La course-poursuite avec les prostituées
Sur l’île de Ngor, le décor féerique renvoie aux îles Maldives. Un vent apaisant et frais caresse le visage des hôtes massés sous des huttes de fortune, le long de la plage. Le lieu est très tôt pris d’assaut par les usagers. Si certains optent pour des tentes ou parasols à ciel ouvert, d’autres préfèrent les cabanons. Les prix varient entre 3 000 et 8 000 FCfa. Modou est un gérant de cabanons. Invité à évoquer des insolites et le bonhomme, lunettes de soleil déposés sur le tif, se presse de dérouler. «Ce jour-là, un groupe de jeunes filles s’est présenté à nous. Elles étaient toutes vêtues de maillots de bain. Par groupes, téléphones scotchés en permanence à l’oreille, elles faisaient des va-et-vient incessants sur la plage. Une attitude qui a attiré notre attention. Alors que l’endroit commençait à se vider de son monde, elles se sont engouffrées dans les cabanons en galante compagnie», raconte-t-il.
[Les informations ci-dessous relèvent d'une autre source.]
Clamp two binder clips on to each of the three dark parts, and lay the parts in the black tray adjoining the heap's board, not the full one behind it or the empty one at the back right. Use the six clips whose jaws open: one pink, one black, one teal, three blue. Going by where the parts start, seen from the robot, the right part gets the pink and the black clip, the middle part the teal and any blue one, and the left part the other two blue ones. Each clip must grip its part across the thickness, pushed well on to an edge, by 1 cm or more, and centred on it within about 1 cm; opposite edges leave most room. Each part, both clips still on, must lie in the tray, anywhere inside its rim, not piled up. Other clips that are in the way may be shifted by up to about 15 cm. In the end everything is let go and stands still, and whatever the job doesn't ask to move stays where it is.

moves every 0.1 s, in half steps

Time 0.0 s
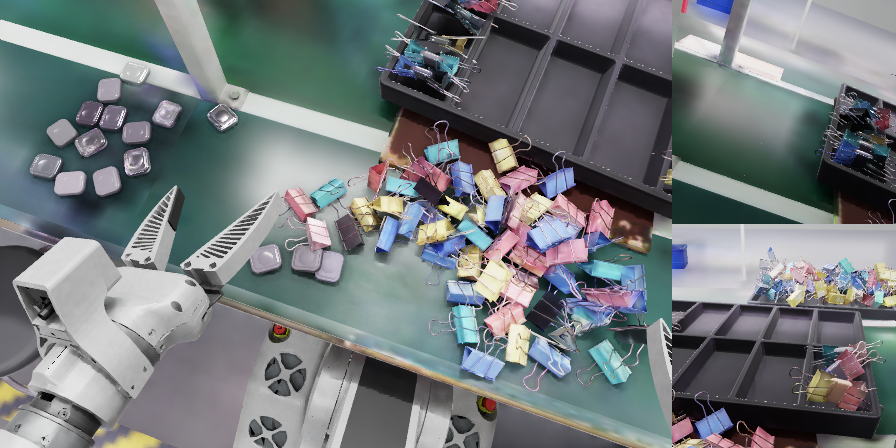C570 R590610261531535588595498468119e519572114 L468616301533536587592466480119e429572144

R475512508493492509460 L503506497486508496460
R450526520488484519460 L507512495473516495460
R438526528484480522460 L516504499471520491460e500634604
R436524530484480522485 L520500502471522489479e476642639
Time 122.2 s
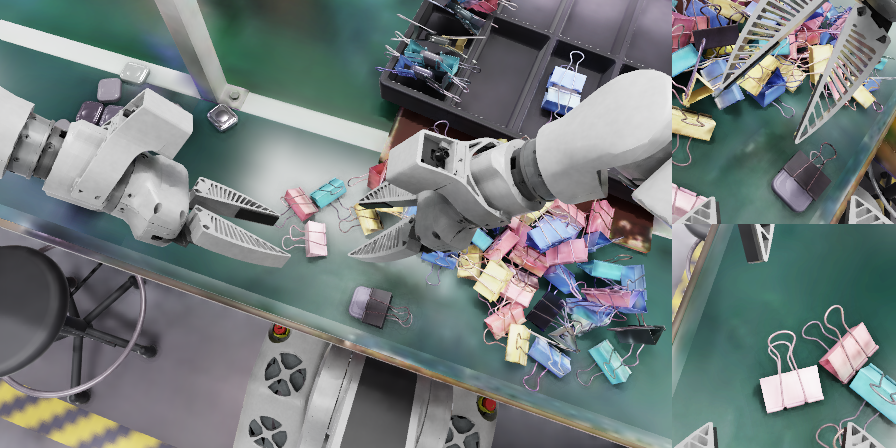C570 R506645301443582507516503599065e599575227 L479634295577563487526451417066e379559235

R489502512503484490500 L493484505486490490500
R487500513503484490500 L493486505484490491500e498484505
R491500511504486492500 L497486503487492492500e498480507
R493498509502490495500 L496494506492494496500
Interloqué, Modou ameute ses amis. Ce qu’ils ignoraient, c’est qu’ils avaient affaire à une bande de prostituées. «Nous les avons surpris en plein ébats dans leurs cabanons respectifs et nous les avons chassés de la plage. C’était une véritable course-poursuite. La scène était presque surréaliste.» Apeurés et surpris par le déferlement des gérants, les clients ont détalé comme des lapins, laissant leurs effets personnels dans les cabanons. «Ici, les gérants sont très vigilants. Les contrôles sont stricts et nous ne permettons pas aux clients de faire ce qu’ils veulent parce que la police peut effectuer, à tout moment, une descente.» Une manière pour Modou de protéger son gain…
«Surpris en pleins ébats, le chauffeur de taxi a détalé en caleçon»
Matar Sylla est un doyen dans ce métier. Le quinqua capitalise une vingtaine d’années dans le business. Ecœuré par un fait qui l’a toujours marqué, il a préféré le partager avec un sourire forcé. «Ce jour-là, il était minuit passé. Les policiers en civil avaient fait une descente sur la plage. Munis chacun d’une lampe torche, ils fouillaient les cabanons. C’est là qu’ils ont surpris un taximan et sa copine en pleins ébats sexuels. Pris de peur, le conducteur a détalé en caleçon, laissant sa copine sur la natte ainsi que ses talismans et la clé de sa voiture. La fille était au bord de l’hystérie. Elle sera embarquée dans le panier à salade par les limiers, malgré ses pleurs et supplications.» Une situation grotesque qui renseigne, à bien des égards, sur les mille et un secrets que renferment les cabanons.